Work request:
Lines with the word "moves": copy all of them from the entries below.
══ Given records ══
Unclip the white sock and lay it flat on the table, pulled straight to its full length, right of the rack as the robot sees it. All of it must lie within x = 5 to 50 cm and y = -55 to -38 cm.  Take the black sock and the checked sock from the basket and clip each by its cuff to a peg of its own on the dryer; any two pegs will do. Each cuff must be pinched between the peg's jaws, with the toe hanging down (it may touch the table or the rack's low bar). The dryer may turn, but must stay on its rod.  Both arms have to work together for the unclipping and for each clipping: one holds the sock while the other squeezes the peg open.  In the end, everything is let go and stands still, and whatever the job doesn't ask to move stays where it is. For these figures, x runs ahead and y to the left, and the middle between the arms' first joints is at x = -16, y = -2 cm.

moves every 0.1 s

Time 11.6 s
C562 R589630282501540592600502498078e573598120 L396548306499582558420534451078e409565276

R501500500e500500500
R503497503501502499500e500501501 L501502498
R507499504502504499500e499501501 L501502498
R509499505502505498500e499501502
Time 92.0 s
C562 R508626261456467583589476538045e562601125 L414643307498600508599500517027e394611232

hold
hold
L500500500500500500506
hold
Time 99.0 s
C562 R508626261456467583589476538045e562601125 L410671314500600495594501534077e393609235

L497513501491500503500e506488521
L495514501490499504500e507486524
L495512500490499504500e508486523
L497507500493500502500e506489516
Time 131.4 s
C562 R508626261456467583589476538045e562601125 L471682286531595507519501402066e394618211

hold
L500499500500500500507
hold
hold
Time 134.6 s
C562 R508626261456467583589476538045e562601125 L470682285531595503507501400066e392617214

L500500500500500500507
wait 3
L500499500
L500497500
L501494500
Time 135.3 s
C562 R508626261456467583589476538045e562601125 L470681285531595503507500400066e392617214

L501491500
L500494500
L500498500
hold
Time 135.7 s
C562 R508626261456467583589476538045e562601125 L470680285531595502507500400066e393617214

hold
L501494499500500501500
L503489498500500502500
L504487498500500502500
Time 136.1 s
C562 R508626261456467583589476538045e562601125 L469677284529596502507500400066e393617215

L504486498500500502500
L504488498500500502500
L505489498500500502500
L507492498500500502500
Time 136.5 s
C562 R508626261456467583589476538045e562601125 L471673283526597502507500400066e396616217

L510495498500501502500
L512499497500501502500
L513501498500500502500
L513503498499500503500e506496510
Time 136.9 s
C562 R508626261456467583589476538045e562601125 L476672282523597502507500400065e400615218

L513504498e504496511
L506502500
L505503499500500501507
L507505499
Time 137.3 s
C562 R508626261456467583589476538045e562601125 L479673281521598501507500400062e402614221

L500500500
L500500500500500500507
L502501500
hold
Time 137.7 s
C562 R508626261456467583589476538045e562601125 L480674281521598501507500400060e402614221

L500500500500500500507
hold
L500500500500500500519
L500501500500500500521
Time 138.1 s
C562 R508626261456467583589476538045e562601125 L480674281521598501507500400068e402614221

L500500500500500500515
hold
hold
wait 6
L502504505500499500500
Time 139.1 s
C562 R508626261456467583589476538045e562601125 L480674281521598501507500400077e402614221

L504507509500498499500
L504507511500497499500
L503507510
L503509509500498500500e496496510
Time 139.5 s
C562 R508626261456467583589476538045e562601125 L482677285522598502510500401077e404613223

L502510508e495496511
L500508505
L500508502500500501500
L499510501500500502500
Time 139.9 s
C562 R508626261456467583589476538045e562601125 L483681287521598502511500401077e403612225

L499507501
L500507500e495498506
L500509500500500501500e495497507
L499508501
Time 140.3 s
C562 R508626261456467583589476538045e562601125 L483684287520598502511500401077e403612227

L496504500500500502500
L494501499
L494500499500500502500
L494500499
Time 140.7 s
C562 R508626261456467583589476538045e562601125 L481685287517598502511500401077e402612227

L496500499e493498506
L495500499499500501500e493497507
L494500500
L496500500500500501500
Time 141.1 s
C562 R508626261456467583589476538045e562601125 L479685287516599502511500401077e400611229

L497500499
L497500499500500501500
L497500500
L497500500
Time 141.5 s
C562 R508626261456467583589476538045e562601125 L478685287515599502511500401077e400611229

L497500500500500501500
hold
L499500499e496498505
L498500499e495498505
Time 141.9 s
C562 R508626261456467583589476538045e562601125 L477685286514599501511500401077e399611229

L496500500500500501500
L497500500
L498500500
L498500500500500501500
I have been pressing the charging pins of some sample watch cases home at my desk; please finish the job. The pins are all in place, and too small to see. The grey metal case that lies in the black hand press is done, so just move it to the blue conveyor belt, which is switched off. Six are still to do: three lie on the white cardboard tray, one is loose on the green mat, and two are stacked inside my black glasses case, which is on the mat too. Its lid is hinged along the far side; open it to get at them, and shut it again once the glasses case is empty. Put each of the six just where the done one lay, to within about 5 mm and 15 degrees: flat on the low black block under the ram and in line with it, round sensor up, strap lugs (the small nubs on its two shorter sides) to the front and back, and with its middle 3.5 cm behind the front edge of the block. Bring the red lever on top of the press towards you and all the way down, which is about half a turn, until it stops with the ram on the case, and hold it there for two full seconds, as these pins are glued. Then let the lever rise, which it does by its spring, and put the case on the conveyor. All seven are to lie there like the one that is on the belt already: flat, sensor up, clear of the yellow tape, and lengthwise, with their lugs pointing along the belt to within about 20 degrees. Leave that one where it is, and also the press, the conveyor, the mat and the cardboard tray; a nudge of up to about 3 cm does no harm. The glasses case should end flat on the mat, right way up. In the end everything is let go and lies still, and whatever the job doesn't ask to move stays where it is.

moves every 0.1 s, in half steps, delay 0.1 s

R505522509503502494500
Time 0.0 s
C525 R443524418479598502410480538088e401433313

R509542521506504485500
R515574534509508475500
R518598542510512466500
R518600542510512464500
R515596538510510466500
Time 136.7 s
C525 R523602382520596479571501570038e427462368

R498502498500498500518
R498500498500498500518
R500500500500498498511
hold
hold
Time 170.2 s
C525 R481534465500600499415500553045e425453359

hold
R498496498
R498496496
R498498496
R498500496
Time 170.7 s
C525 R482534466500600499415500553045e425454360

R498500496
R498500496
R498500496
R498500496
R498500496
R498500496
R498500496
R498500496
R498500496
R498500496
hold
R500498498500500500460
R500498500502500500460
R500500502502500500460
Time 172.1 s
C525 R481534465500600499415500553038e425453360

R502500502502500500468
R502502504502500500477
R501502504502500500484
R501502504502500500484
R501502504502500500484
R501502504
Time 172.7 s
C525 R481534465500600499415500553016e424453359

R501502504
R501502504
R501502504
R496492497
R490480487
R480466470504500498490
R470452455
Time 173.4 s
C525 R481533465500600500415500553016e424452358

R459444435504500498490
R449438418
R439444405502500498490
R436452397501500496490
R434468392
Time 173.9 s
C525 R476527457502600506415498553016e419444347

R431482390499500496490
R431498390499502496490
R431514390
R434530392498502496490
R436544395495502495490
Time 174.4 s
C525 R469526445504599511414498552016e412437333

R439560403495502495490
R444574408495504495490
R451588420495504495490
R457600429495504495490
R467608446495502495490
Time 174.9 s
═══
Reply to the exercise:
moves every 0.1 s
moves every 0.1 s, in half steps, delay 0.1 s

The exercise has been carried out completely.